Garrison information
- Garrison: 916th Independent Radio Technical Unit

= Serpukhov-15 =

Military town in Kaluga Oblast, Russia

Serpukhov-15 (Серпухов-15) is a military townlet near Kurilovo in Kaluga Oblast which is the location of the western control centre for Russia's Oko satellites. These give early warning of ballistic missile launches, mainly from the continental United States. The site is part of the Main Centre for Missile Attack Warning and information from here is processed at the Russian Aerospace Defence Forces centre in Solnechnogorsk and could be used, together with early warning radar such as the Voronezh, for launch on warning of the A-135 anti-ballistic missile system. A similar facility is located at Pivan-1 in the Russian Far East.

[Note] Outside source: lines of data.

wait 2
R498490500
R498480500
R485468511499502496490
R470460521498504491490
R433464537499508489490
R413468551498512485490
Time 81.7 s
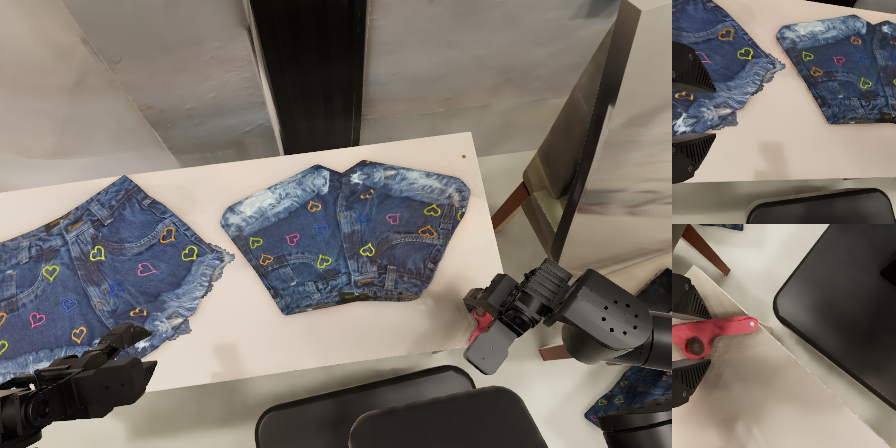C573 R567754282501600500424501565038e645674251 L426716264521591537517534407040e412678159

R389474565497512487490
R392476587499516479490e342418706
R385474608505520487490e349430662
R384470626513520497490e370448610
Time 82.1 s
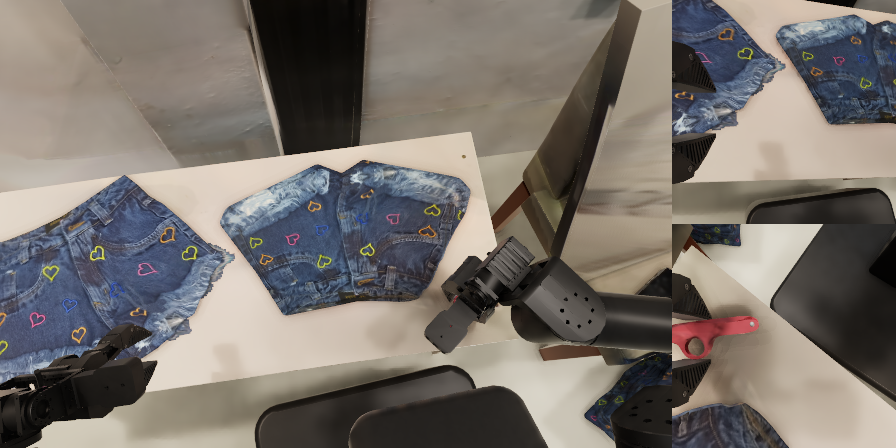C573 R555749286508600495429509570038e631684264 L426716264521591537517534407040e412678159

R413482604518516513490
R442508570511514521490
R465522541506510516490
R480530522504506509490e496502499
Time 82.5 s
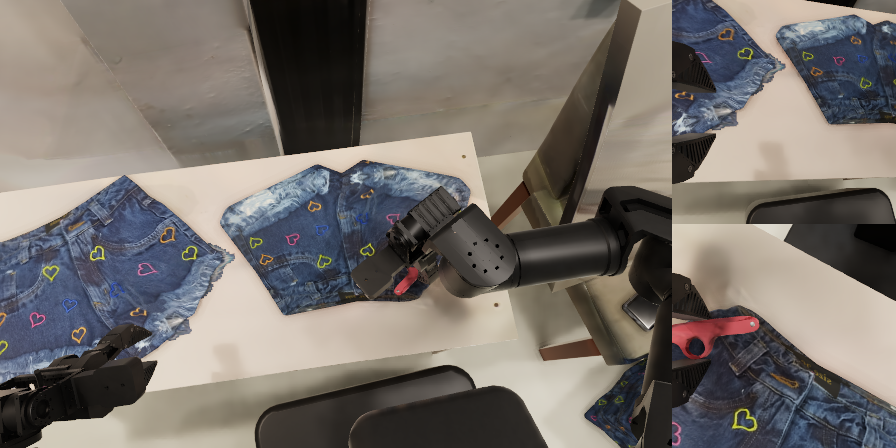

The name Serpukhov-15 is a code name following the practice established to name closed cities and military facilities. It is named after the nearest city, Serpukhov in Moscow Oblast which is about 35 km away.

==Oko==
Oko consists of two types of early warning satellites - US-K and US-KMO. The older US-K satellites are in highly elliptical molniya orbits which give them coverage of the United States at certain times during the day. For full coverage of the US missile grounds four US-K satellites need to be operational and the system can have up to nine of them in orbit at once. The US-KMO satellites are geosynchronous satellites providing continuous coverage. In total, 101 satellites have been launched.

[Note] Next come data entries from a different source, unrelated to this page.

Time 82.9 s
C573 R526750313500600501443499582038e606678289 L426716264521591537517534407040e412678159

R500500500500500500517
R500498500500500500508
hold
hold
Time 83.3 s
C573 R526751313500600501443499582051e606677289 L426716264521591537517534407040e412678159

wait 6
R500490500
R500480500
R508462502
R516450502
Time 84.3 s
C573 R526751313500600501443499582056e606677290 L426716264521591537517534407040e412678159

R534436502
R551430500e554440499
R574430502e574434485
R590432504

The system was placed on combat duty in 1982. The last US-KMO satellite (Kosmos 2479) was launched on 30 March 2012 and the last US-K satellite (Kosmos 2469) on 30 September 2010. They are due to be replaced by a new system called EKS.

==Facility==
In 1960 the site was used as one of the locations of the missiles for the S-25 Berkut (С-25 Беркут) air defence system. Later it was one of the intended bases for A350 missiles for the A-35 anti-ballistic missile system, although it was not completed.

The Oko control centre was built later and was put on combat duty in 1982. It consists of antennas and facilities for data processing. Photographs of the site show a number of buildings and seven domes, presumably containing the antennas.

As the western control centre it can communicate with geosynchronous satellites in four of the seven reserved locations, those looking over the Atlantic. The other three, looking over the Pacific, need to be controlled from the eastern centre.

| Location Name | Longitude | Control Centre |
|---|---|---|
| Prognoz-1 | 24°W | Serpukhov-15 |
| Prognoz-2 | 12°E | Serpukhov-15 |
| Prognoz-3 | 35°E | Serpukhov-15 |
| Prognoz-4 | 80°E | Serpukhov-15 |
| Prognoz-5 | 130°E | Pivan-1 |
| Prognoz-6 | 166°E | Pivan-1 |
| Prognoz-7 | 159°W | Pivan-1 |

==1983 incident==

On 26 September 1983 the system suffered a major malfunction when it erroneously identified a launch of five Minuteman ICBMs in the United States. It appears that the system misidentified a particular set of circumstances including high clouds and the autumn equinox. Lt. Colonel Stanislav Petrov, the officer on duty at the time, discounted the reports as the system had only recently become operational and the launches were not corroborated by early-warning radar.

==2001 fire==
A fire broke out at the control centre on 10 May 2001 at 2:20 local time. The military tried to put the fire out itself but called the civilian fire brigade at 3:20 local time. They discovered that the fire was located in the gap between the second and third floors. 100 firefighters were involved and media reports said that the affected building was burnt out. It was reported that the centre restarted operations on 20 August 2001.

At the time of the fire there were four satellites in the constellation, all US-K in molniya orbits. The effect of the fire was that control of the satellites was lost for 12 hours. Satellites in molniya orbits need contact from the ground station every 2 or three orbits to maintain their orbital position. The fire caused the loss of four satellites - two satellites were lost immediately (Kosmos 2340 and Kosmos 2351) and two more (Kosmos 2368 and Kosmos 2342) within a year due to the negative effect on their orbits.